Daß trotz aller regional-nachbarschaftlichen Verbindungen die Deutschen indes in ihrer Mentalität und deshalb auch in ihrer Politik, ihrer Geschichte und ihrer Wirtschaft anders sind als die (Deutsch-)Schweizer, diese eingangs vom Vater formulierte Überzeugung zieht sich wie ein roter Faden durch die 1973er Erzählungen. Verschiedenes ist dazu, dem Nachwort zufolge, in die Geschichten aufgenommen worden, um „Zeittypisches“ der eigenen Generation einzufangen, ist also nicht vom Autor unmittelbar selbst Erlebtes, ist nicht „wirklich“ Erinnertes. Anders als Martin Walser 25 Jahre später hat Frei sich nicht allein darauf beschränken wollen aufzuschreiben, was und wie er dieses Was als Junge und als Jugendlicher - ohne späteres (Hinzu-)Wissen - wahrgenommen hat, im Gegenteil.
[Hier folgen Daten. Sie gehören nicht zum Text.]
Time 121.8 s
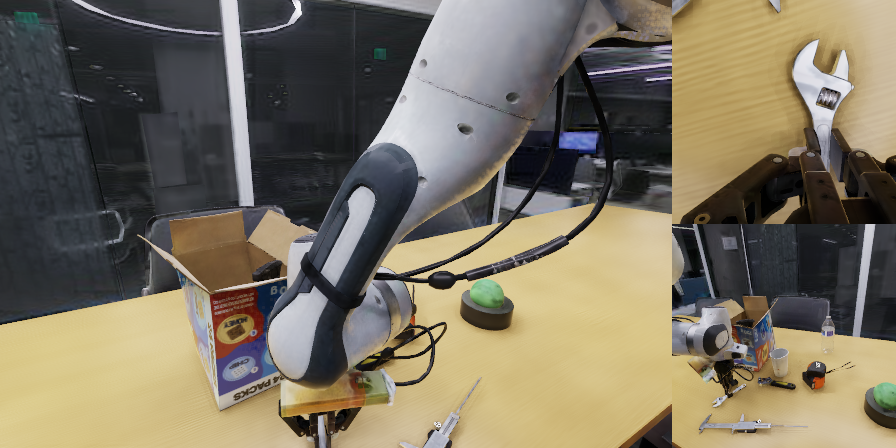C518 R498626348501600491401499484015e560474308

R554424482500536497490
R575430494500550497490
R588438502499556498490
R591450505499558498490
Hier schreibt einer, der - was „sein“ Deutschland betrifft - nichts ausläßt: Inflation, Hitlerrede, Hitlerjugend, Uniformierte, die allzu laut Redende mit sich nehmen, Schilder gegen Juden, eine Plankarte für ein KZ, Krieg mit Verdunkelung (auch auf Schweizer Seite), mit Bombenangriffen auf deutsche Städte und deren Verwundeten, mit eigenem Soldatendasein und mit dem Soldatentod eines in der Schweiz aufgewachsenen Jungen, dessen deutschstämmiger Vater nicht genügend Geld aufbringen kann, um seine Familie ins Schweizer Bürgerrecht „einzukaufen“. In Freis Geschichten ist all dies gehörte, gesehene und manchmal auch direkt selbst erlebte Welt, ist kleiner Splitter im Kaleidoskop (s)einer „Jugend am Ufer“. Ein weiterer der vielen Splitter ist der Bodensee, der mal trennt, mal vereint und der für die an ihn gebundenen und mit ihm verbundenen Menschen immer einfach nur „da“ ist.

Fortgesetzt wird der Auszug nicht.